Ho hum, Citizens for Tax Justice finds that the latest Ryan Budget gives millionaires an average tax cut of over $200,000. Which they'll then turn around and use to create jobs, right? Sure -- just like they do whenever they get a massive tax cut. Which means "never," since the rich are very much like you and me in that they hoard a windfall when they get it.
Richard Kirsch describes some of the challenges unions face in organizing retail and fast-food workers today. Key finding: large corporations are extremely powerful, even "more powerful than governments," but they distribute their workers over hundreds of sites and unions can really only organize one at a time, giving said unions very little power to change what a corporation does. That's if it succeeds, of course -- workers in retail and fast food turn over a lot, which makes getting half the workers to sign cards that much harder.
Tennessee pols see the gnarled, ringed hands of the Koch brothers behind a bill restricting municipalities from creating mass transit programs using dedicated lanes -- you know, like the one Nashville just so happens to be trying to build right now to shorten commuting times. The good news?
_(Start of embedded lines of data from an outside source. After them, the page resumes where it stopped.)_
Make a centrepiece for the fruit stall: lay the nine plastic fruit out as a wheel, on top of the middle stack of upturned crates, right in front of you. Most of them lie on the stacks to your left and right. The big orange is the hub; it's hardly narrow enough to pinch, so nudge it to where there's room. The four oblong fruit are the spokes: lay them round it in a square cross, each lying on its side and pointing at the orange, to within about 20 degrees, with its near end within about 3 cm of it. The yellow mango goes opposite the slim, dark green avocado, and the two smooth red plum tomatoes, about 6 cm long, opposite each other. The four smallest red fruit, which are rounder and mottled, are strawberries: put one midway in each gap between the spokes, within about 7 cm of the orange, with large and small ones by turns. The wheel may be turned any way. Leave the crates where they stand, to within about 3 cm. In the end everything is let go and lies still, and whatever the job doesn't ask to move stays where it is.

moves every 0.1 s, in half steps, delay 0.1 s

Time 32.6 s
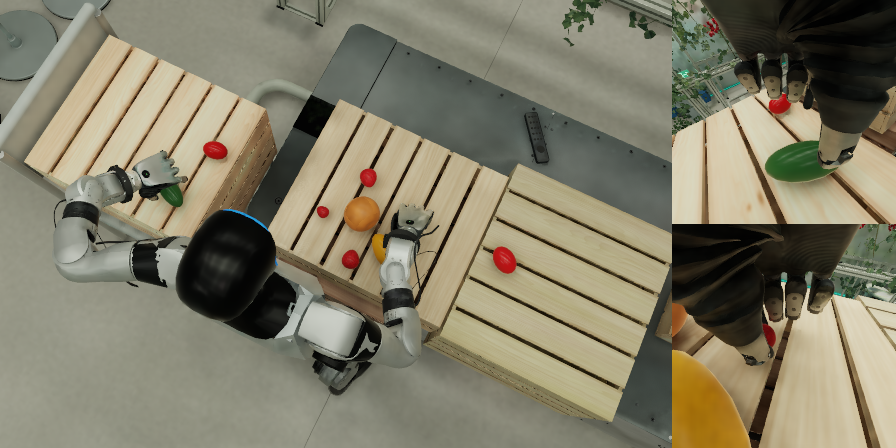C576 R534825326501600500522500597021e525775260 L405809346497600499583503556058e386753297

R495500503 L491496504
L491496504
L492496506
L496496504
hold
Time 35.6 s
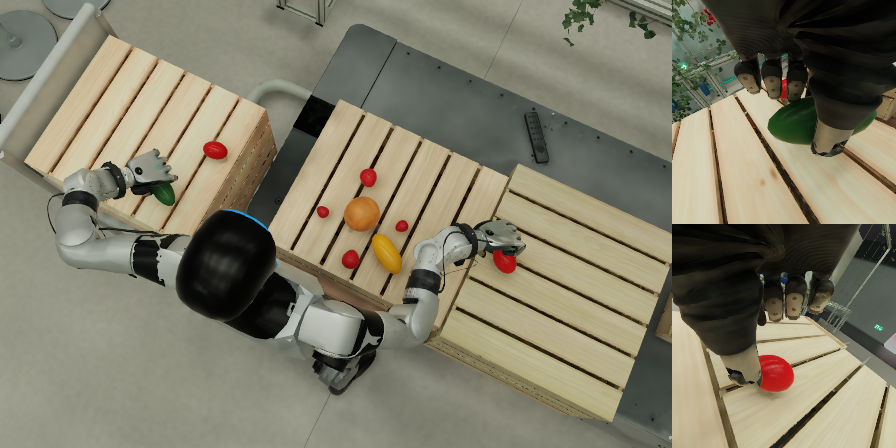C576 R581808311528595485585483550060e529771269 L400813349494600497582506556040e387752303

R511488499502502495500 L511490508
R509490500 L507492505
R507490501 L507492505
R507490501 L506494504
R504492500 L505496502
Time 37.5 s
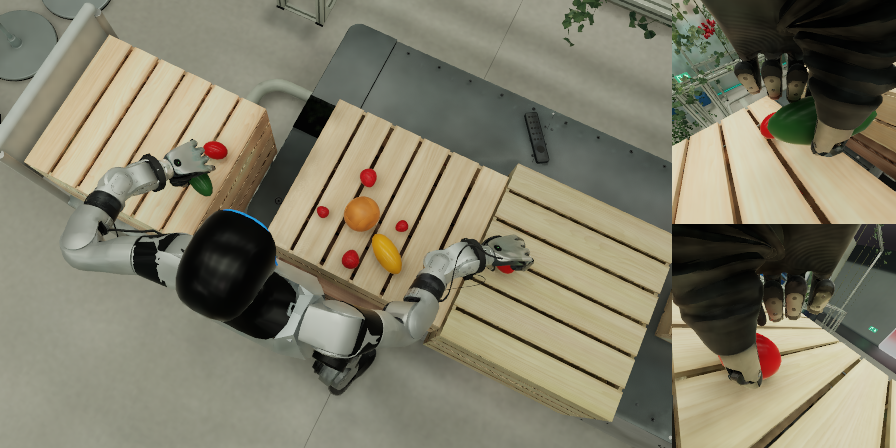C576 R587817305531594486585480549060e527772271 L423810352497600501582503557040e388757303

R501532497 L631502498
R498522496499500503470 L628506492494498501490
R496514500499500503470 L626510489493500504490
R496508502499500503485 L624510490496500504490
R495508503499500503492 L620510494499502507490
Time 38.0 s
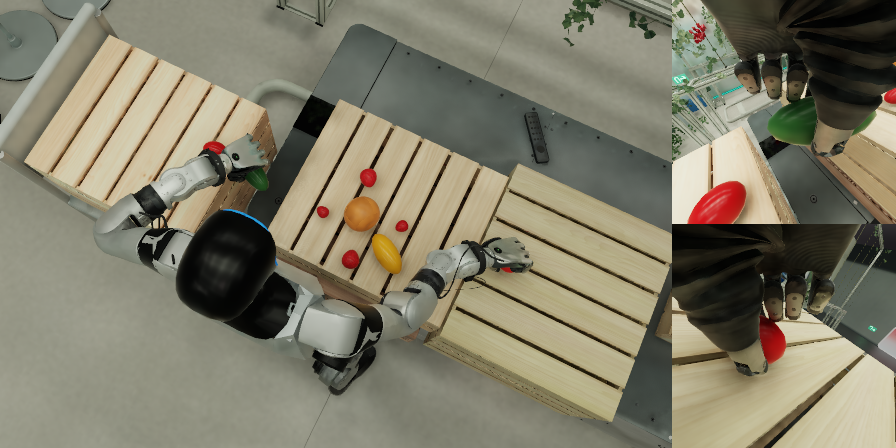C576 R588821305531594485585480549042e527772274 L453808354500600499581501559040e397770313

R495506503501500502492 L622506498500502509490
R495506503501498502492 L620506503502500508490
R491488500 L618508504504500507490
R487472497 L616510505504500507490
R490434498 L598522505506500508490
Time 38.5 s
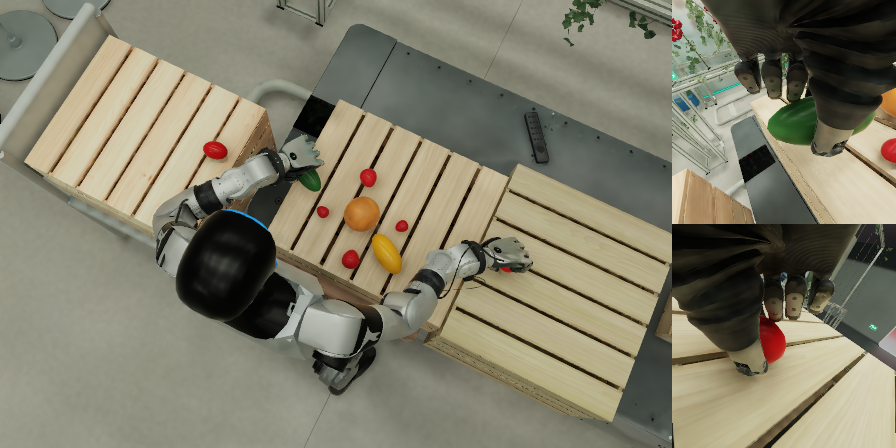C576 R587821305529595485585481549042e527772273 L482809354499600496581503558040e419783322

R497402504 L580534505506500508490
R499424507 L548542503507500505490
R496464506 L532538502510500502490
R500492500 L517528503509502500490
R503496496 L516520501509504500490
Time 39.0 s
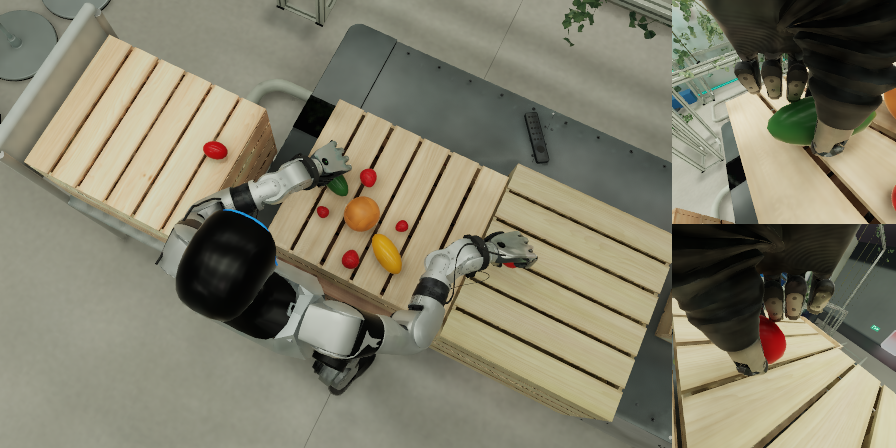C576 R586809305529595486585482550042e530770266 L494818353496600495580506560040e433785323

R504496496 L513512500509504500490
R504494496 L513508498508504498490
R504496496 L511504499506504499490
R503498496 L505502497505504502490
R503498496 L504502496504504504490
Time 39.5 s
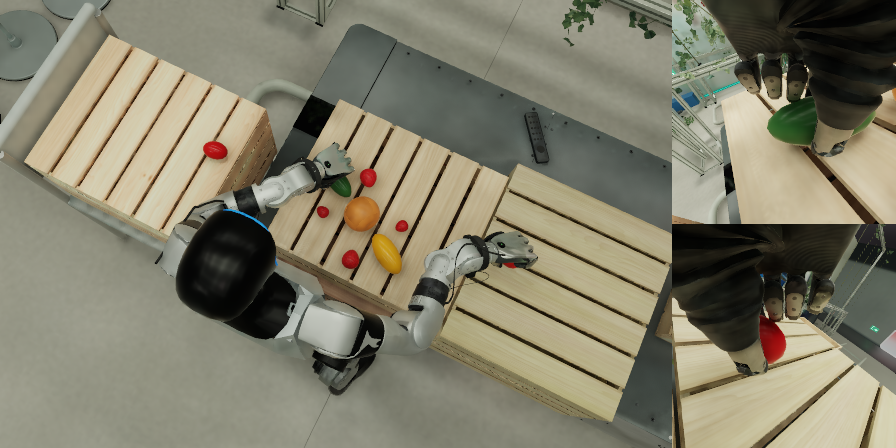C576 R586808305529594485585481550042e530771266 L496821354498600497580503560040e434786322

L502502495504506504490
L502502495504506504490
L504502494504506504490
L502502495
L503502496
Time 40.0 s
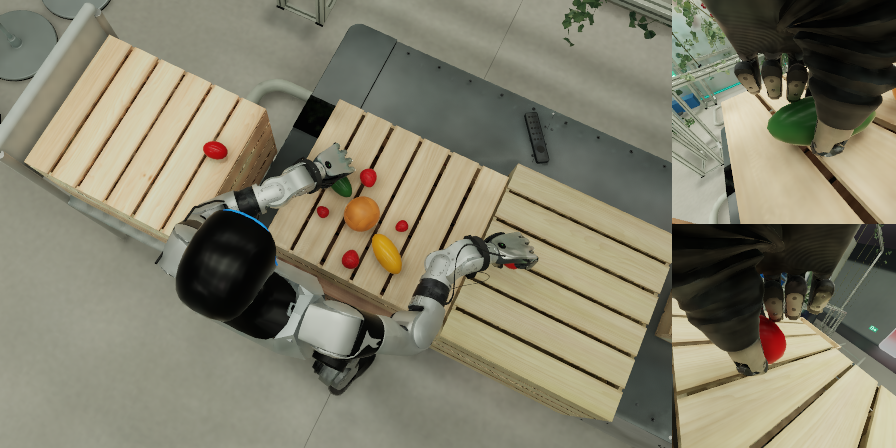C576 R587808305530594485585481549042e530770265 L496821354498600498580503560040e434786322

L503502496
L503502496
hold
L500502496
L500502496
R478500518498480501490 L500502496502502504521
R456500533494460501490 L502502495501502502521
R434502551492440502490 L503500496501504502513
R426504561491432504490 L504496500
Sunshine on this bill might kill it, as it killed Tea Party efforts to kill solar power efforts in Georgia (though at least one other Tea Party group fought on the side of the angels during that battle).
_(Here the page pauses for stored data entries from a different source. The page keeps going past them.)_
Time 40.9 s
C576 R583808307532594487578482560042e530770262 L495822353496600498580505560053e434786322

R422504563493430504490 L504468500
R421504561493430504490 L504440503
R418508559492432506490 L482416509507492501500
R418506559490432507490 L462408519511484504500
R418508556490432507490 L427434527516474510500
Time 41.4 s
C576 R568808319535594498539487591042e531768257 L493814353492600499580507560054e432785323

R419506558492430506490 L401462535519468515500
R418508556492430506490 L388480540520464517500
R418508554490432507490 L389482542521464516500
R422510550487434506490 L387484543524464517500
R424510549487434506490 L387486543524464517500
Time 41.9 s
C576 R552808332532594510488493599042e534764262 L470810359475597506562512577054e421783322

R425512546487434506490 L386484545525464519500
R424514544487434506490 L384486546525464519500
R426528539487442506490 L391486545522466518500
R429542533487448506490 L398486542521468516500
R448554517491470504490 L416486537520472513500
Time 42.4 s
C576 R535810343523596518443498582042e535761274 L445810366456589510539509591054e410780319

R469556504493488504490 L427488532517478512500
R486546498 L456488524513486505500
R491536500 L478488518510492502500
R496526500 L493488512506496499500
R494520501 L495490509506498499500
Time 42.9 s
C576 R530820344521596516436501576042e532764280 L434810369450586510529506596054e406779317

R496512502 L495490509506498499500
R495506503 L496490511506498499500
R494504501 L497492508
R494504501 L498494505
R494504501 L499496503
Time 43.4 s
Speaking of the Koch brothers, their front group Americans for Prosperity is dropping over a half-mil on an ad nominally aimed at incumbent Arkansas Senator Mark Pryor (D), featuring a speaker who seems to have no idea if he has health insurance or not. See, what you do here is you all get together and laugh at this clown, who seems to think his ignorance is someone else's fault, and whose wife, perhaps not coincidentally, narrated another AFP anti-Affordable Care Act spot broadcast in Arkansas that reporters found to be, well, not necessarily in line with the facts.
Hobby Lobby -- the corporation trying to assert before the Supreme Court that it has the "religious freedom" to deny its workers contraception coverage -- has pumped over $70 million of its employee retirement plan into mutual funds investing in corporations making abortion drugs and contraception pills and devices. Hobby Lobby's Glorious Leaders no doubt stand ready to tell us that they have no control over what the mutual fund does with its money, which I knew was bunkum even before I heard of the Ave Maria Fund. I guess actual people have an easier time living their values than fictional ones.
Finally, scientists have found an ocean under the icy surface of one of Saturn's moons, making that moon a candidate to support life. That life may not be very lively, since Enceladus is, like many of Saturn's moons, quite small and quite cold, and the ocean underneath its icy surface is about the size of Lake Superior. Still, it's a start.